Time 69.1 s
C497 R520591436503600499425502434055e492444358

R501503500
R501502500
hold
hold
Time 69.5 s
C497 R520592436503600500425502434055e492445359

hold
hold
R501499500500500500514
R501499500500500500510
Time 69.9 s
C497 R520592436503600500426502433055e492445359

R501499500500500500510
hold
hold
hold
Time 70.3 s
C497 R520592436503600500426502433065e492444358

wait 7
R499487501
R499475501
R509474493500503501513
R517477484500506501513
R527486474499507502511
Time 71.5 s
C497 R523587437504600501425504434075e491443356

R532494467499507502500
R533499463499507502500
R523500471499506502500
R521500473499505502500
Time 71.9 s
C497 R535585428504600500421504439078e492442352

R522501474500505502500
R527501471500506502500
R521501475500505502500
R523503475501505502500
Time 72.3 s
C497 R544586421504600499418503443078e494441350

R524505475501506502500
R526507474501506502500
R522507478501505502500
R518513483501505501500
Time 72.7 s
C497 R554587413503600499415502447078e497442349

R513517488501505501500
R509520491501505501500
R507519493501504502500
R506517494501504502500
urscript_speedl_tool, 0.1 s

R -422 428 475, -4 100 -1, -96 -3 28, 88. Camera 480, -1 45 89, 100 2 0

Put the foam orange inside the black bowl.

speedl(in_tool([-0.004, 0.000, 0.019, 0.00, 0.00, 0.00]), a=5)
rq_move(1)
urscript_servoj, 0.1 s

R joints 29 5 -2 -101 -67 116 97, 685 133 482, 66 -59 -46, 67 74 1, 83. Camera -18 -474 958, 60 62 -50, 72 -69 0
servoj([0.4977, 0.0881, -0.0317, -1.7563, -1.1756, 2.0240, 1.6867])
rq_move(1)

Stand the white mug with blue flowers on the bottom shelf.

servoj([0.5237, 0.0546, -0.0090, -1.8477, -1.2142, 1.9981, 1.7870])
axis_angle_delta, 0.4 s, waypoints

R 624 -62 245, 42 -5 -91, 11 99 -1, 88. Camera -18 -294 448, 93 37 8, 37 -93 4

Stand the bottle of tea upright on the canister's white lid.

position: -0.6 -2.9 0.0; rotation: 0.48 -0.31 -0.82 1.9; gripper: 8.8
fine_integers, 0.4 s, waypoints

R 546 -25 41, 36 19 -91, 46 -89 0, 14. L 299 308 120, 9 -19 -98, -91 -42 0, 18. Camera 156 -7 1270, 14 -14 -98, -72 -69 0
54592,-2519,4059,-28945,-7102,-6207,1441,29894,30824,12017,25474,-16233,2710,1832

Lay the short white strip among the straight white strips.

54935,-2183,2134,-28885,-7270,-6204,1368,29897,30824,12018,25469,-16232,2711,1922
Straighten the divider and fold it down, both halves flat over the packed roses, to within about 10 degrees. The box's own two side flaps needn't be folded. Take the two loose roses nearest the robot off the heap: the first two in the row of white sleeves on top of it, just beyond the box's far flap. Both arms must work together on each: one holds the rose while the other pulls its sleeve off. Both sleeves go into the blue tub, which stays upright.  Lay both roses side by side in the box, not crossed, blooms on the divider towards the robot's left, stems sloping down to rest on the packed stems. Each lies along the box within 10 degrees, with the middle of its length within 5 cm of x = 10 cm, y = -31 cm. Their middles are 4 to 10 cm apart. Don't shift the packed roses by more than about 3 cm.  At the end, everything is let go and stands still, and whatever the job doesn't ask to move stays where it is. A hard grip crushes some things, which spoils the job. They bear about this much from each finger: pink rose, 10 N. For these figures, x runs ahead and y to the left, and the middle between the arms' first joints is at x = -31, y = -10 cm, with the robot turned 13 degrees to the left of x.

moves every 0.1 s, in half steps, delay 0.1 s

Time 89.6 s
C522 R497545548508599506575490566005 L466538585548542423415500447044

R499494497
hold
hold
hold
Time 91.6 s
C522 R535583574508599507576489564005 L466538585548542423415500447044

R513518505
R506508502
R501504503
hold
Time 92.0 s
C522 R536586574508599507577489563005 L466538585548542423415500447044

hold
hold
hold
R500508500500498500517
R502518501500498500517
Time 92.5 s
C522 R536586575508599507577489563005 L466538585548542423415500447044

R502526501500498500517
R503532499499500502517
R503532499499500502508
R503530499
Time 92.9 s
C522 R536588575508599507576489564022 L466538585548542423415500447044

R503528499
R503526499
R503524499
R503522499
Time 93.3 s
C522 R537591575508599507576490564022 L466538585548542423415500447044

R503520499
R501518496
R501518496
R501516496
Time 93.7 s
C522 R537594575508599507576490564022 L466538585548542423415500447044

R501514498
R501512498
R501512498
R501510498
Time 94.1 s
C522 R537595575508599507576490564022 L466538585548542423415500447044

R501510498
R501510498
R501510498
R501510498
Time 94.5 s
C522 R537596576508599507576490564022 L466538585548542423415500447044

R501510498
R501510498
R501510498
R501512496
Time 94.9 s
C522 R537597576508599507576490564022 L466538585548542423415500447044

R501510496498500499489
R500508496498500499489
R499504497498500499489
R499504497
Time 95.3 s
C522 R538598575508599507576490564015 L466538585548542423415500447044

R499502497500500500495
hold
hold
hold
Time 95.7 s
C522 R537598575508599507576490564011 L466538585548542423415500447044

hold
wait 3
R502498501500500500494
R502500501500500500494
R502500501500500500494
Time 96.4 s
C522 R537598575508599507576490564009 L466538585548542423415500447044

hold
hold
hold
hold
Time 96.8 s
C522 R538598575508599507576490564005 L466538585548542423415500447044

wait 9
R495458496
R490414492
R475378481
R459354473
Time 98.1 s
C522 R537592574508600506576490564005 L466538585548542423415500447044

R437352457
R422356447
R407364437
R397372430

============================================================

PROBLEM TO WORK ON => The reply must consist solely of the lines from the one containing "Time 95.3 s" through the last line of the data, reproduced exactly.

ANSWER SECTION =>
Time 95.3 s
C522 R538598575508599507576490564015 L466538585548542423415500447044

R499502497500500500495
hold
hold
hold
Time 95.7 s
C522 R537598575508599507576490564011 L466538585548542423415500447044

hold
wait 3
R502498501500500500494
R502500501500500500494
R502500501500500500494
Time 96.4 s
C522 R537598575508599507576490564009 L466538585548542423415500447044

hold
hold
hold
hold
Time 96.8 s
C522 R538598575508599507576490564005 L466538585548542423415500447044

wait 9
R495458496
R490414492
R475378481
R459354473
Time 98.1 s
C522 R537592574508600506576490564005 L466538585548542423415500447044

R437352457
R422356447
R407364437
R397372430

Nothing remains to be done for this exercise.